About that time, he finally stopped and the insanity bled away from me to something just above detest. It was almost dark now and we were running out of time. We came across a reservoir a few minutes later. I don't like designated camp spots much, but we decided it was a good idea at this point. We paid the fee, pulled into a spot, and started dinner.
Dinner went surprisingly well. We made some quick dutch oven food in the dark, good food. We ate in the dark by lantern light, happily joking about the adventure up till then. We laid out a tarp and threw our sleeping bags on it, looking forward to some rest and stargazing.
That's when it started to rain. We dragged a tarp over us and huddled together. It would have looked something like this:
My friend, Jyro, is in the middle. We were getting comfortable, warming up in our sleeping bags, when Jyro suddenly cried out.

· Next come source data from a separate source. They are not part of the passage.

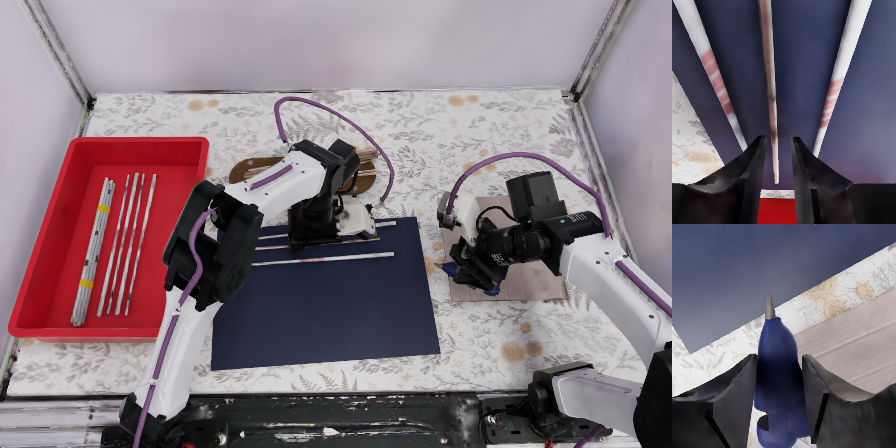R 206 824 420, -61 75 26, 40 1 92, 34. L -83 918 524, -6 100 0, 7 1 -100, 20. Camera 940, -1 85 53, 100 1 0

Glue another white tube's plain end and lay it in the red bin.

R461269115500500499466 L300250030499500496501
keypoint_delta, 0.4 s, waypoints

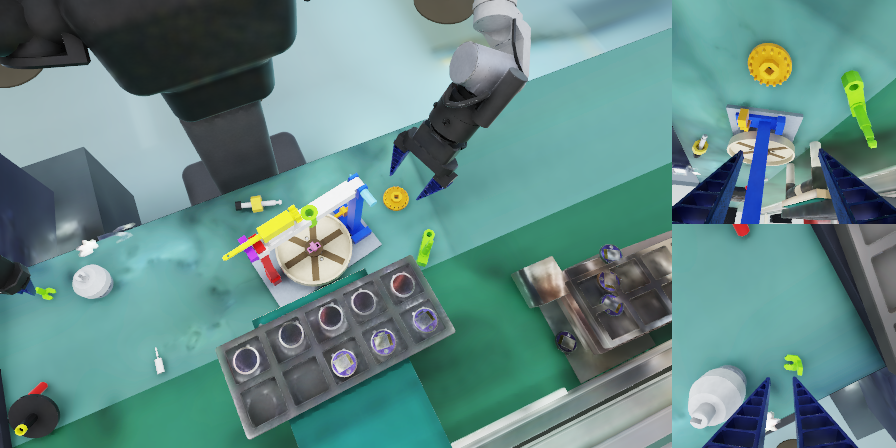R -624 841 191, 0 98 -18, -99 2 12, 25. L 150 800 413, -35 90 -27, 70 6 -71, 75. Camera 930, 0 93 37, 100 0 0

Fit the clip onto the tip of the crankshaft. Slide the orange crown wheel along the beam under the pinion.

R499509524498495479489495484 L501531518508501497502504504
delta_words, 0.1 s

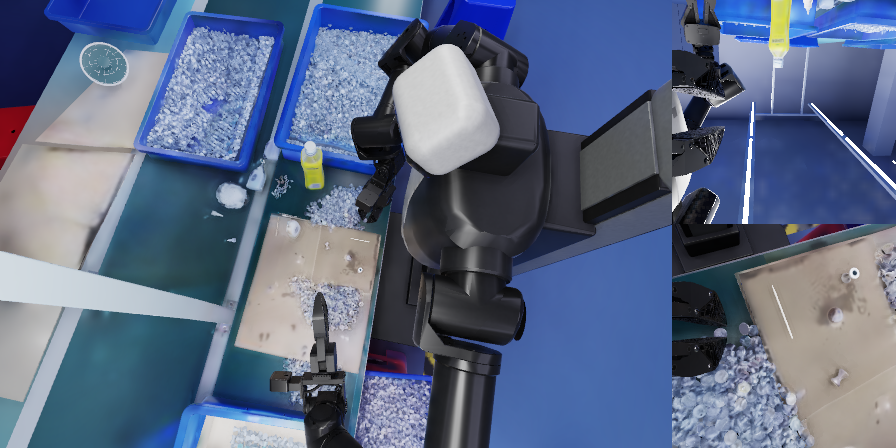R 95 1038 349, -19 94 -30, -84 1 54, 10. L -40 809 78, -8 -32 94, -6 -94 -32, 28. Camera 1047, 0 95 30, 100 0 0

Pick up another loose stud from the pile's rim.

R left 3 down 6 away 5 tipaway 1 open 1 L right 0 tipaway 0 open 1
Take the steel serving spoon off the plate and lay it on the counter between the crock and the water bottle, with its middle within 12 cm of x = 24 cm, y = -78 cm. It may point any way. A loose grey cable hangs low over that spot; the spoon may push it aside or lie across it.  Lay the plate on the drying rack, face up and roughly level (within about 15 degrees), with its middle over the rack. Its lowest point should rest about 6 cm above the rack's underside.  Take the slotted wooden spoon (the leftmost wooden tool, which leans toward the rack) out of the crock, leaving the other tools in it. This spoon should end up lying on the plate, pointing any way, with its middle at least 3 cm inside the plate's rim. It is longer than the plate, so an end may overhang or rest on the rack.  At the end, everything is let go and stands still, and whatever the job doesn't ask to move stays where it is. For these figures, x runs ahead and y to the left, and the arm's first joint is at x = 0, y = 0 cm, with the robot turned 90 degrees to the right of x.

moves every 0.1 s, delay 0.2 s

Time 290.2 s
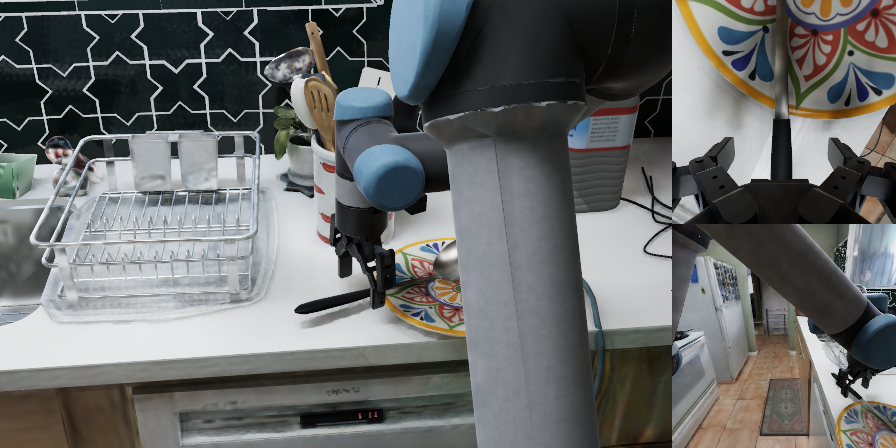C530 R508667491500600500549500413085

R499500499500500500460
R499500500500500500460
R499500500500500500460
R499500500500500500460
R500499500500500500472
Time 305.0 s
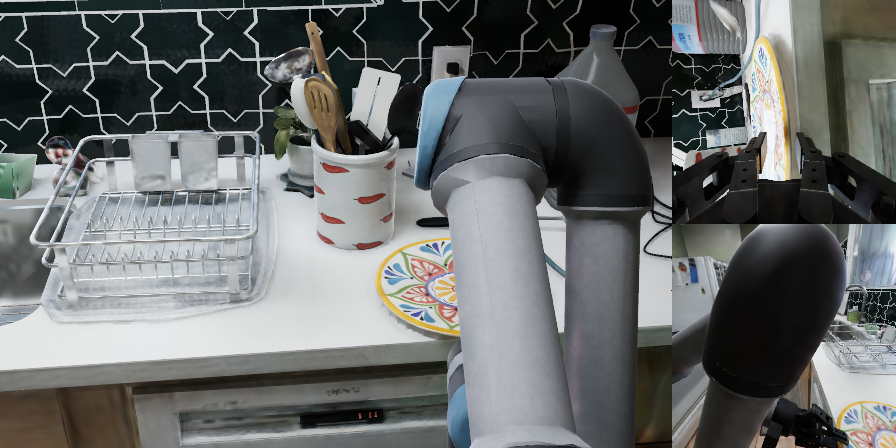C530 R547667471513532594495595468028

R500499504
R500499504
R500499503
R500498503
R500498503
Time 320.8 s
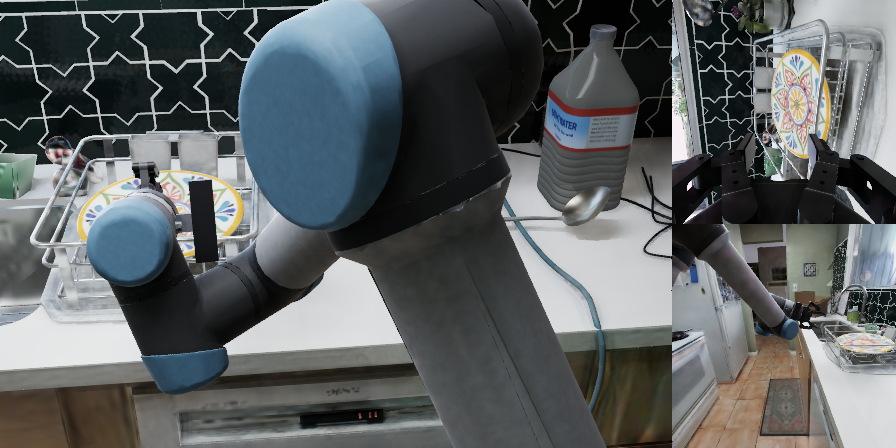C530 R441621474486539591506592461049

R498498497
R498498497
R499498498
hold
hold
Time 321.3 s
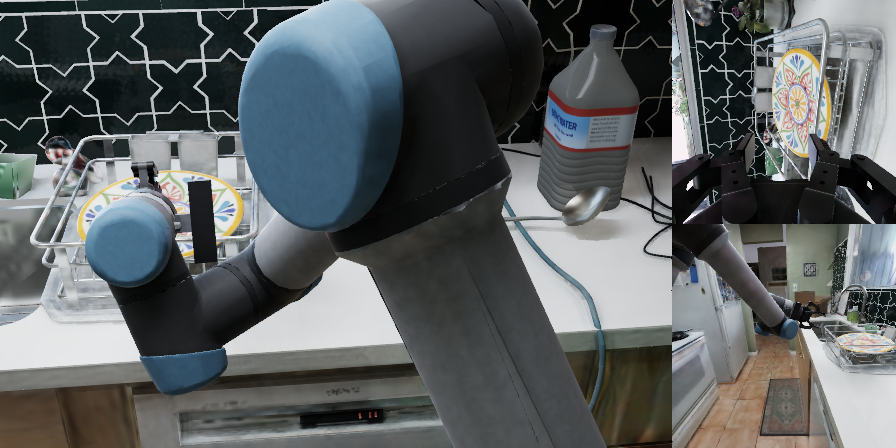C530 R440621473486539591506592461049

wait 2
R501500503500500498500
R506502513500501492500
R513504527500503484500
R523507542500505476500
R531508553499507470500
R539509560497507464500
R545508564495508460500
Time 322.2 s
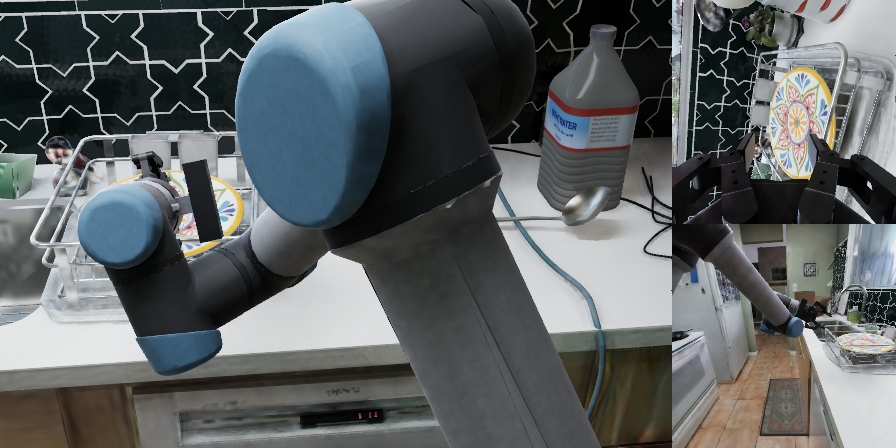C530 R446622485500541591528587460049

I sleep with a flashlight in my bag with me...you know...in case you gotta pee. I pulled out the light and handed it to Jyro.
That was a mistake, a big mistake. He flashed it around and found a skunk. Skunks are not a big deal. I will have several posts later as to why skunks do not bother me. They freaked Jyro out though. He sat up and spent the next hour frantically keeping track of the skunk's movements.
We tried to calm him down. It did not work.